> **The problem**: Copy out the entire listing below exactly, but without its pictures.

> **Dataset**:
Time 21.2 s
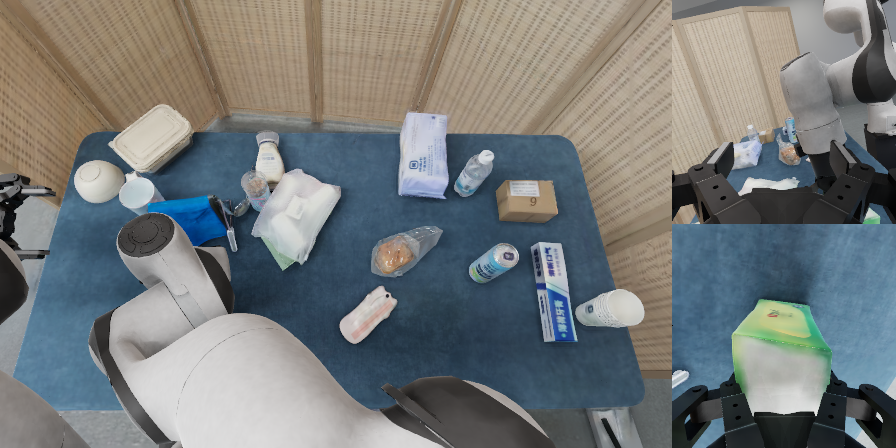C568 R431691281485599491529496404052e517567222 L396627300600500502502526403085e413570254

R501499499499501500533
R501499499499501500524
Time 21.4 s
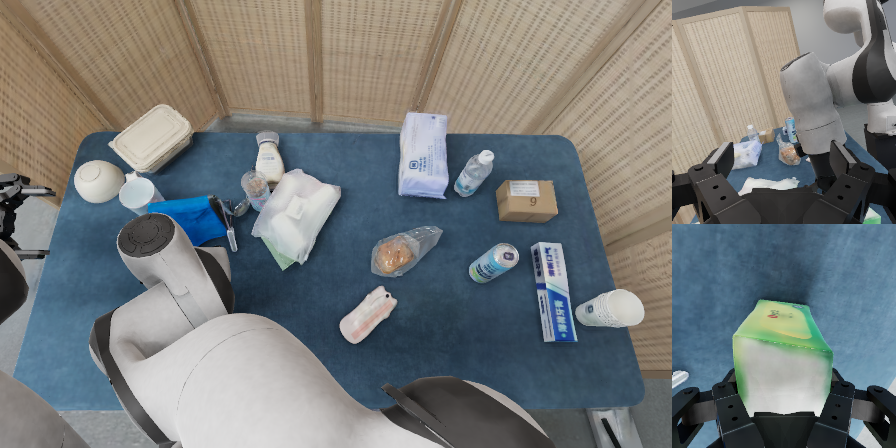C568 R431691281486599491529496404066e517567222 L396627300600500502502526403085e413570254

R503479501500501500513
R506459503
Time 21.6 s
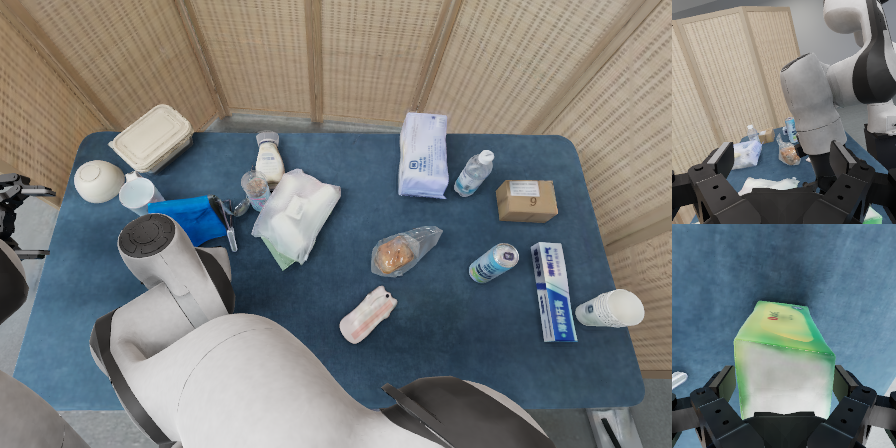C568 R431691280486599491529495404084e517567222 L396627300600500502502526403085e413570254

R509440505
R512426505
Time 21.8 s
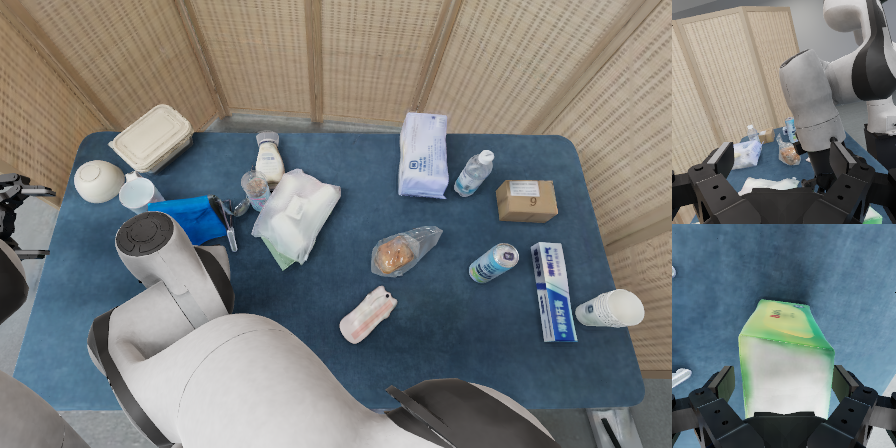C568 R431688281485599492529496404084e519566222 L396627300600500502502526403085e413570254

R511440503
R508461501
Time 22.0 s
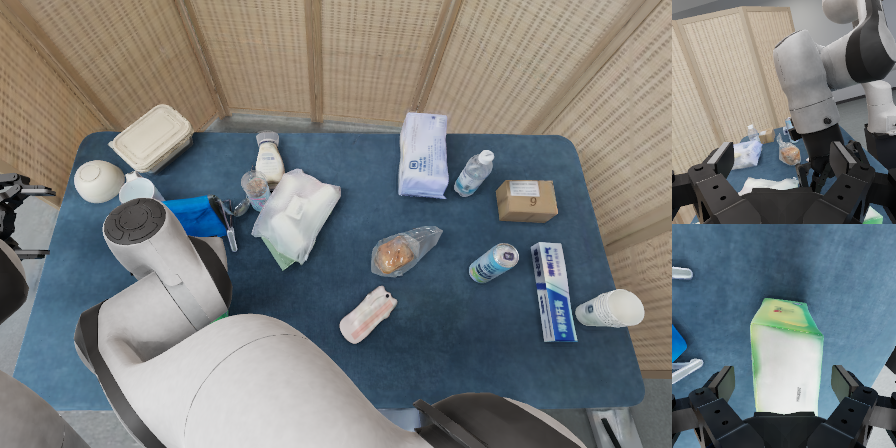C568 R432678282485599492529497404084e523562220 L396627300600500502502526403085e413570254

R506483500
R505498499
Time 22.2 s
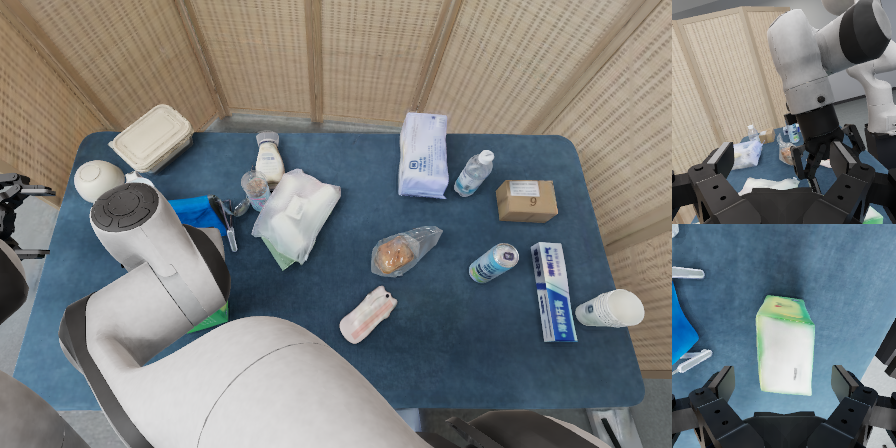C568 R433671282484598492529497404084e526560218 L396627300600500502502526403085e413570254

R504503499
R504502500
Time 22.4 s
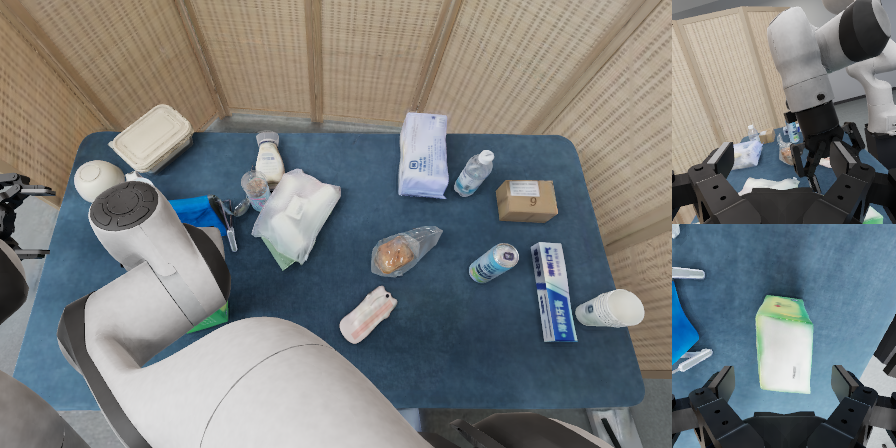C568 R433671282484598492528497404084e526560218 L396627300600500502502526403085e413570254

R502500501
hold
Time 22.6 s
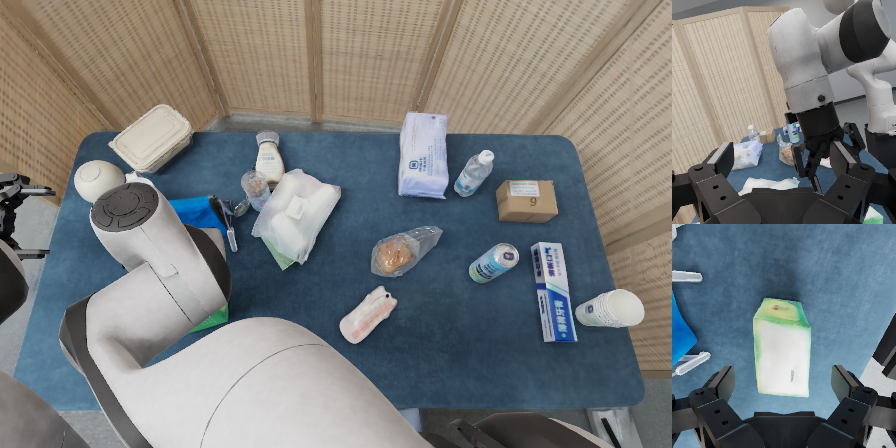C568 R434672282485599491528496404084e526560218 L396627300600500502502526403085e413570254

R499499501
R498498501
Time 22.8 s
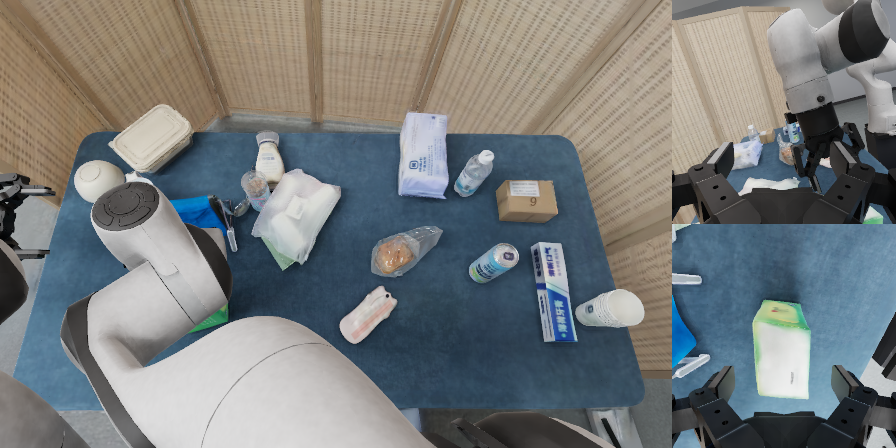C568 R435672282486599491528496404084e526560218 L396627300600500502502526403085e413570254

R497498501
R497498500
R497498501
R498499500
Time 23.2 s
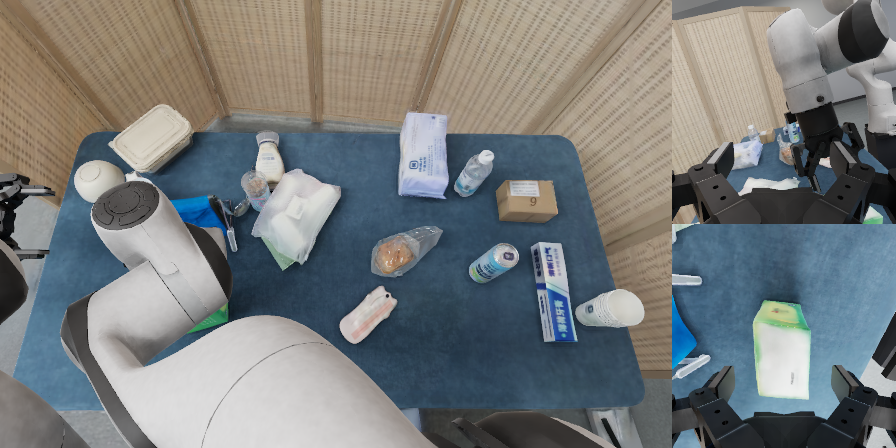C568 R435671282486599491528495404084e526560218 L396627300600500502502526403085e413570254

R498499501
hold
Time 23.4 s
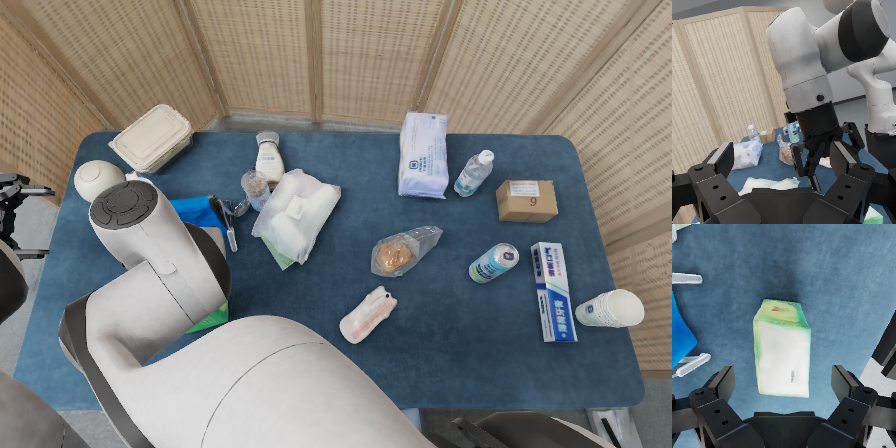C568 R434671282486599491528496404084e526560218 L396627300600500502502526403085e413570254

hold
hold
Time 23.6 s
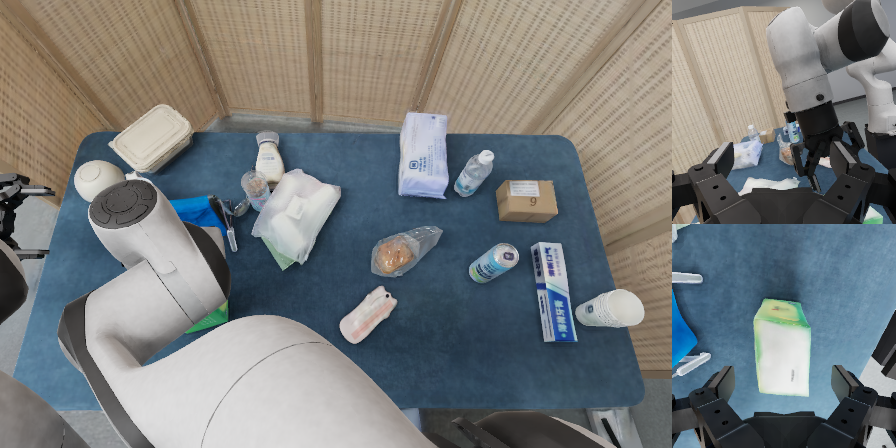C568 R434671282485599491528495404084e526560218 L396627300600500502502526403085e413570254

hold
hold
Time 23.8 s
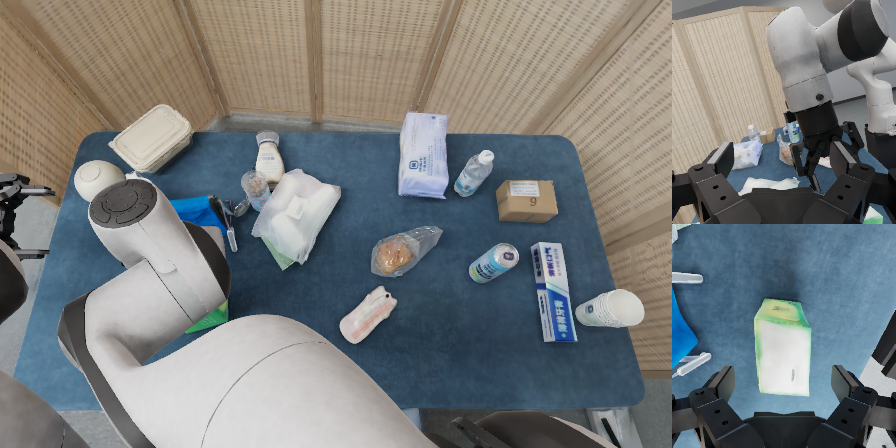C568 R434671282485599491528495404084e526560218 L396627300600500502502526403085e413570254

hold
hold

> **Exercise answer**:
Time 21.2 s
C568 R431691281485599491529496404052e517567222 L396627300600500502502526403085e413570254

R501499499499501500533
R501499499499501500524
Time 21.4 s
C568 R431691281486599491529496404066e517567222 L396627300600500502502526403085e413570254

R503479501500501500513
R506459503
Time 21.6 s
C568 R431691280486599491529495404084e517567222 L396627300600500502502526403085e413570254

R509440505
R512426505
Time 21.8 s
C568 R431688281485599492529496404084e519566222 L396627300600500502502526403085e413570254

R511440503
R508461501
Time 22.0 s
C568 R432678282485599492529497404084e523562220 L396627300600500502502526403085e413570254

R506483500
R505498499
Time 22.2 s
C568 R433671282484598492529497404084e526560218 L396627300600500502502526403085e413570254

R504503499
R504502500
Time 22.4 s
C568 R433671282484598492528497404084e526560218 L396627300600500502502526403085e413570254

R502500501
hold
Time 22.6 s
C568 R434672282485599491528496404084e526560218 L396627300600500502502526403085e413570254

R499499501
R498498501
Time 22.8 s
C568 R435672282486599491528496404084e526560218 L396627300600500502502526403085e413570254

R497498501
R497498500
R497498501
R498499500
Time 23.2 s
C568 R435671282486599491528495404084e526560218 L396627300600500502502526403085e413570254

R498499501
hold
Time 23.4 s
C568 R434671282486599491528496404084e526560218 L396627300600500502502526403085e413570254

hold
hold
Time 23.6 s
C568 R434671282485599491528495404084e526560218 L396627300600500502502526403085e413570254

hold
hold
Time 23.8 s
C568 R434671282485599491528495404084e526560218 L396627300600500502502526403085e413570254

hold
hold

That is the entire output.